Влетаю следом, путаюсь в занавесях, пробираюсь коридором, спотыкаюсь, протискиваюсь – и стоп: вокруг темно из-за наглухо закрытых ставень, но свет – какой-то тусклый, тоскливой желтизны отсвет протискивается, обваливаясь лохмотьями теней, за громоздящимися вдоль стен стеллажами. Резкий запах тертой полыни, жженого сахара и гашиша. У меня кружится голова, и я пытаюсь на ощупь приблизиться к заднику лавки. Там, у стены, блестят два глаза: присев на корточки, мальчик прячется за медными чанами. Его выдает любопытство, смотрит он не затравленно, а озорно, сейчас хихикнет. Вдруг все вокруг начинает плыть, и стены вогнуто колышут темноту, содержимое лавки стремительно оживает, слипается в сплошную череду из чашек, чаш, пиал, кувшинов, ваз, подносов, бус, монист, кривых кинжалов, вынутых из ножен, четок, каких-то книжек и лубков с персидскими красавицами, их грозно сросшиеся брови и вся эта дребедень подхватывается головокружением, развинченно несется каруселью под ногами, где внезапно в центре взрывается белый свет, и по мере того, как он наполняет меня внутри, темнеет в глазах и меркнет вверху, у темечка. Но прежде чем упасть, я все же успеваю и, падая, бью скрутившего меня амбала в пах.

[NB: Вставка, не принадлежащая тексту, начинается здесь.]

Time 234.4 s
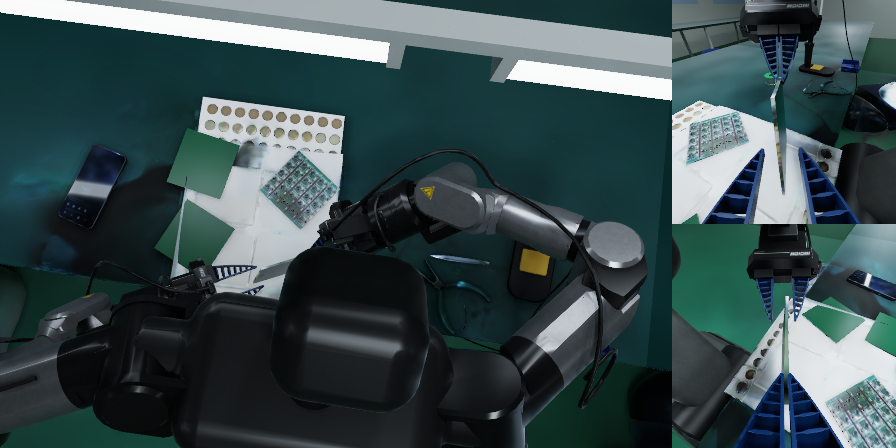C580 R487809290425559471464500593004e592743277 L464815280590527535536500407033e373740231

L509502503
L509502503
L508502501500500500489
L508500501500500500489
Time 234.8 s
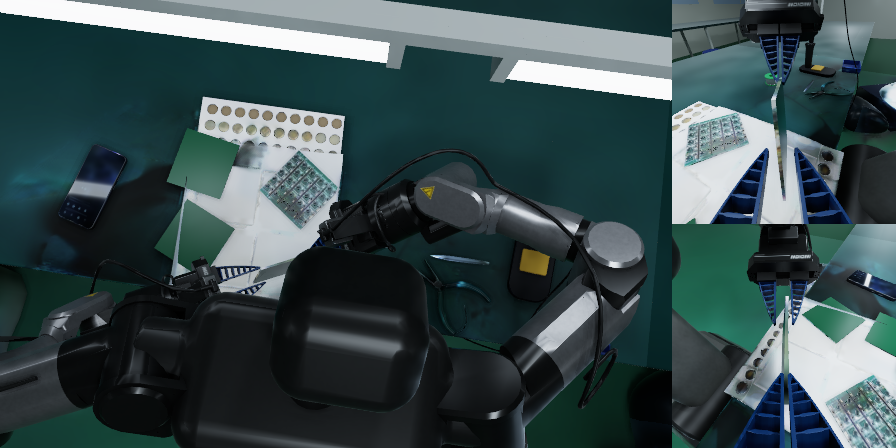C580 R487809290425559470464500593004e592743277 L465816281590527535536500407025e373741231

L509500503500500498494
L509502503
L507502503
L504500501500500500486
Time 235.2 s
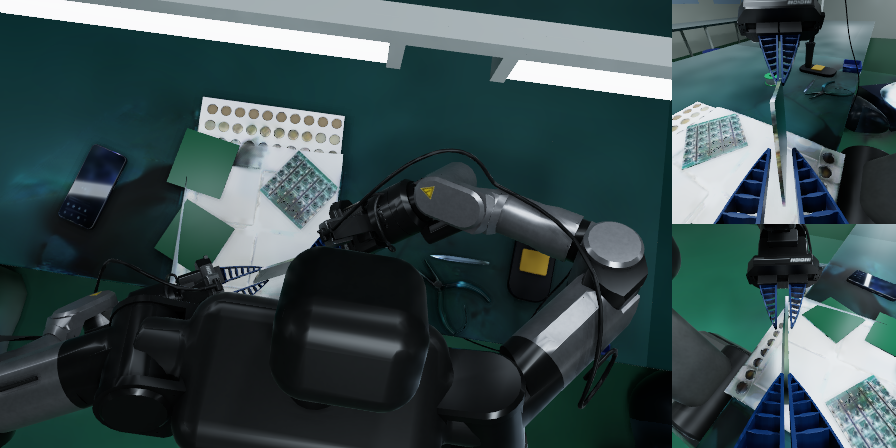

Потом я долго вижу ее, сидящую по-турецки на не застеленной постели. Белые стены сочатся ровным матовым светом. Она смотрит прямо перед собой в окно. В его квадрат вписано полное, терпимое для глаз закатное солнце.
Крохотная изумрудная ящерка-калека застыла на ее бедре. Их взгляды неподвижны и сходятся в одну точку, ослепленную солнцем.
Очнувшись, в конце концов я обнаружил себя на крыше.
Сначала было непонятно, где. Я увидел над собою небо, а привстав, понял, что вокруг – открытое, как на пустыре, пространство, приостановленное сзади сохнущими на веревках простынями и углом стены. Я долго рассматривал свою тень на штукатурке. Чем-то она привлекла меня, и я подумал: эта тень – не моя.
За простыней невдалеке открывался утопленный за горизонт купол с крестом в окружении верхушек кипарисов. Стало ясно: то, что я принял за пустырь, – пространство крыш домов, вплотную прилепившихся друг к другу. Однажды у Гефсиманского сада я видел военный патруль: солдаты свободно прогуливались над карнизами, внимательно посматривая вниз, на уличную толпу. Поговаривали, что почти в любую точку старого города можно попасть, передвигаясь исключительно поверху.
Голова была свежей, я ощупал себя – вроде ничего не болело. Я встал, чтобы осмотреться и понять, как отсюда спуститься.